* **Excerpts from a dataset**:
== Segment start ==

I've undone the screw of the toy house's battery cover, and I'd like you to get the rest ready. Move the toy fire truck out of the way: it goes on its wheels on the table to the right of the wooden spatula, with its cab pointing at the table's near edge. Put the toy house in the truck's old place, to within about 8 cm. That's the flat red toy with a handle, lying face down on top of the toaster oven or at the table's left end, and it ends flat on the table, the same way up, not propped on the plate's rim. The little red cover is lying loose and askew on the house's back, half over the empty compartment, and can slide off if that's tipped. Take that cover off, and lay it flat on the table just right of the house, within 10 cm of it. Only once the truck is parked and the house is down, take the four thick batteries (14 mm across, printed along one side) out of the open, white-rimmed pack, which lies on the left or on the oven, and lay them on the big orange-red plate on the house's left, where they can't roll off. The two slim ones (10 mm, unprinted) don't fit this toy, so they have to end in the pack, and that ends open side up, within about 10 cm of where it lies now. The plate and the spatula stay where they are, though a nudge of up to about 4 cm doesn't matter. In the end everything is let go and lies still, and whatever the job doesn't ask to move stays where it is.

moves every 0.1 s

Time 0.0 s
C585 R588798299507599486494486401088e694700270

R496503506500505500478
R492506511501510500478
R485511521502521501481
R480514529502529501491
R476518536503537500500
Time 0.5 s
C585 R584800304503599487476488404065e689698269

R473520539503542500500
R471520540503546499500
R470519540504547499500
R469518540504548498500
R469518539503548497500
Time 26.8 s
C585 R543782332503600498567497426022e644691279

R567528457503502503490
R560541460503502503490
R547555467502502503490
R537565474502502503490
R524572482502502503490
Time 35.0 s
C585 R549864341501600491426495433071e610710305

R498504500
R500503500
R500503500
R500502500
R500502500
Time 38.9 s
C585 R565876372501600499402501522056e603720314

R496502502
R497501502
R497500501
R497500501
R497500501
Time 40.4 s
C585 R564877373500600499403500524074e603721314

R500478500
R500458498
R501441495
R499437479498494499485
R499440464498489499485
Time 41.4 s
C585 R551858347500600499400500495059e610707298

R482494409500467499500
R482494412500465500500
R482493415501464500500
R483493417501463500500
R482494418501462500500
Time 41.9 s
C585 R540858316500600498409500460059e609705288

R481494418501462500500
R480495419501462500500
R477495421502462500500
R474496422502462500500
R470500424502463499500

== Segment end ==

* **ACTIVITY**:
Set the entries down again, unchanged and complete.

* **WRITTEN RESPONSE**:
I've undone the screw of the toy house's battery cover, and I'd like you to get the rest ready. Move the toy fire truck out of the way: it goes on its wheels on the table to the right of the wooden spatula, with its cab pointing at the table's near edge. Put the toy house in the truck's old place, to within about 8 cm. That's the flat red toy with a handle, lying face down on top of the toaster oven or at the table's left end, and it ends flat on the table, the same way up, not propped on the plate's rim. The little red cover is lying loose and askew on the house's back, half over the empty compartment, and can slide off if that's tipped. Take that cover off, and lay it flat on the table just right of the house, within 10 cm of it. Only once the truck is parked and the house is down, take the four thick batteries (14 mm across, printed along one side) out of the open, white-rimmed pack, which lies on the left or on the oven, and lay them on the big orange-red plate on the house's left, where they can't roll off. The two slim ones (10 mm, unprinted) don't fit this toy, so they have to end in the pack, and that ends open side up, within about 10 cm of where it lies now. The plate and the spatula stay where they are, though a nudge of up to about 4 cm doesn't matter. In the end everything is let go and lies still, and whatever the job doesn't ask to move stays where it is.

moves every 0.1 s

Time 0.0 s
C585 R588798299507599486494486401088e694700270

R496503506500505500478
R492506511501510500478
R485511521502521501481
R480514529502529501491
R476518536503537500500
Time 0.5 s
C585 R584800304503599487476488404065e689698269

R473520539503542500500
R471520540503546499500
R470519540504547499500
R469518540504548498500
R469518539503548497500
Time 26.8 s
C585 R543782332503600498567497426022e644691279

R567528457503502503490
R560541460503502503490
R547555467502502503490
R537565474502502503490
R524572482502502503490
Time 35.0 s
C585 R549864341501600491426495433071e610710305

R498504500
R500503500
R500503500
R500502500
R500502500
Time 38.9 s
C585 R565876372501600499402501522056e603720314

R496502502
R497501502
R497500501
R497500501
R497500501
Time 40.4 s
C585 R564877373500600499403500524074e603721314

R500478500
R500458498
R501441495
R499437479498494499485
R499440464498489499485
Time 41.4 s
C585 R551858347500600499400500495059e610707298

R482494409500467499500
R482494412500465500500
R482493415501464500500
R483493417501463500500
R482494418501462500500
Time 41.9 s
C585 R540858316500600498409500460059e609705288

R481494418501462500500
R480495419501462500500
R477495421502462500500
R474496422502462500500
R470500424502463499500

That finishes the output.